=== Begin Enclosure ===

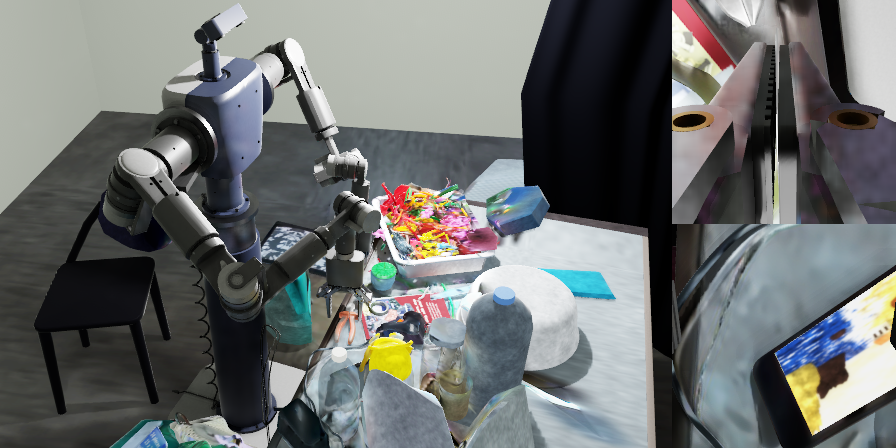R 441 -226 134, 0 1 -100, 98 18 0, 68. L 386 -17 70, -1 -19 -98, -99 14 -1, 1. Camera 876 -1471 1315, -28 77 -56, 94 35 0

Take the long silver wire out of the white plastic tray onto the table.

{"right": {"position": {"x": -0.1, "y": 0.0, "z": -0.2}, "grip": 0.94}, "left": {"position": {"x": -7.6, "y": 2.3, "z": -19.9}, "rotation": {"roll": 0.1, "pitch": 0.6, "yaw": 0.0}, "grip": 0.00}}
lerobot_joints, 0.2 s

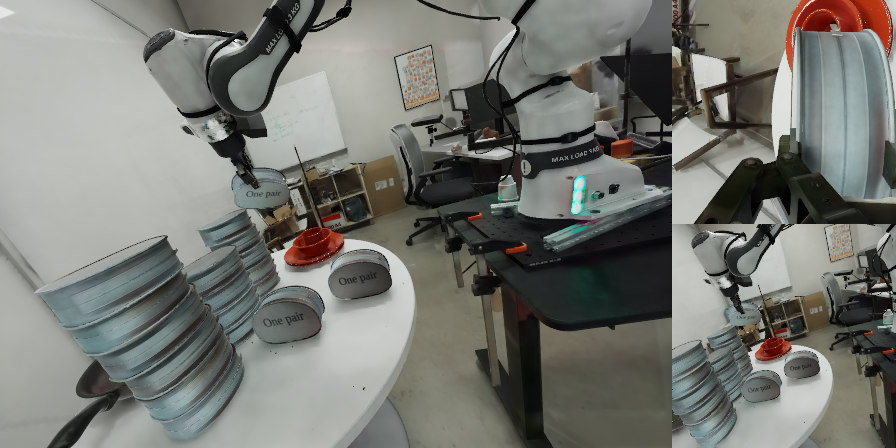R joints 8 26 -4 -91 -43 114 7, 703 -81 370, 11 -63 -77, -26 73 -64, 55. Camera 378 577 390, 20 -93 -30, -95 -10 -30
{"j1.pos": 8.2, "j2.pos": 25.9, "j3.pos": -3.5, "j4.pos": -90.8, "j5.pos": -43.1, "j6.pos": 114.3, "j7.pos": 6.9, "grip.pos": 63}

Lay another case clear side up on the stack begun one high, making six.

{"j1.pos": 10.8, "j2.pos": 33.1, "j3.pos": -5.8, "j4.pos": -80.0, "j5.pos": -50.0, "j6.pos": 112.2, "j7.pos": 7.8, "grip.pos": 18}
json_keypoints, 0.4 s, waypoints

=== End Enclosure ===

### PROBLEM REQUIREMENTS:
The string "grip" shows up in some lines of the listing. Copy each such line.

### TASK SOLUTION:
{"right": {"position": {"x": -0.1, "y": 0.0, "z": -0.2}, "grip": 0.94}, "left": {"position": {"x": -7.6, "y": 2.3, "z": -19.9}, "rotation": {"roll": 0.1, "pitch": 0.6, "yaw": 0.0}, "grip": 0.00}}
{"j1.pos": 8.2, "j2.pos": 25.9, "j3.pos": -3.5, "j4.pos": -90.8, "j5.pos": -43.1, "j6.pos": 114.3, "j7.pos": 6.9, "grip.pos": 63}
{"j1.pos": 10.8, "j2.pos": 33.1, "j3.pos": -5.8, "j4.pos": -80.0, "j5.pos": -50.0, "j6.pos": 112.2, "j7.pos": 7.8, "grip.pos": 18}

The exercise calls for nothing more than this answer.